Tensors that are consumed more than once are duplicated with copy, so a value can be passed to one call and reused afterward. Several Shoals signatures are generic over a tensor length, written [n], which the caller fixes by the tensor it passes.

Functions that draw random numbers carry the Random effect in their signature, written ! { Random }. The compiler refuses to run such a function outside a seeded context, which is what makes Monte Carlo results reproducible. You supply the seed with a with seed(...) block:

px = with seed(42) {
mc_call_price(template, cast(100.0, f32), cast(100.0, f32), cast(0.05, f32), cast(0.2, f32), cast(1.0, f32))
}

Two runs under the same literal seed produce bit-identical results. This is the reproducibility contract the Monte Carlo and stochastic-process chapters rely on.

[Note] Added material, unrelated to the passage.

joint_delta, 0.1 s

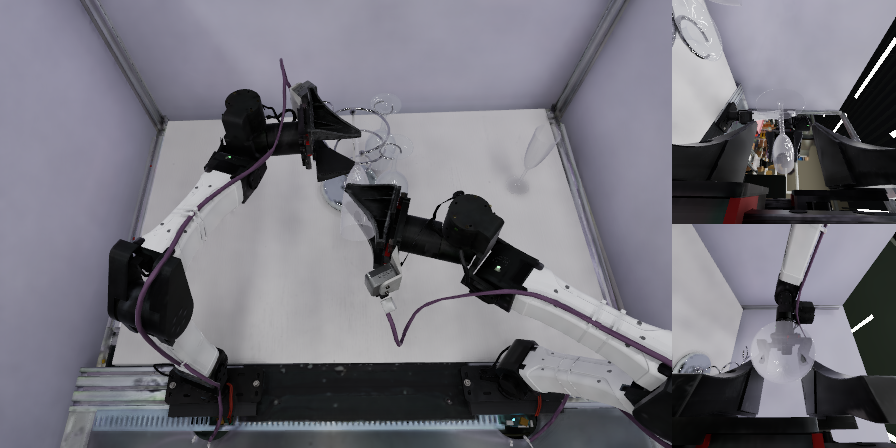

Shoals defines record-style algebraic types, for example the order Order { price, qty } and the yield curve YieldCurve { kind, times, rates }. You read a field either with a dotted accessor where the language supports it (bar.high) or by matching:

match book with {
| OrderBook { bids: bs, asks: as_ } => ...
}

The module chapters show the accessor functions each type ships, so you rarely need to match by hand.

Throughout this book a signature like

def mc_call_price[n](template: tensor[n, f32], s0: f32, k: f32, r: f32, sigma: f32, t: f32) -> f32 ! { Random }

reads as: generic over length n, takes a length-n template tensor and five f32 arguments, returns an f32, and carries the Random effect. Functions without an effect clause are pure.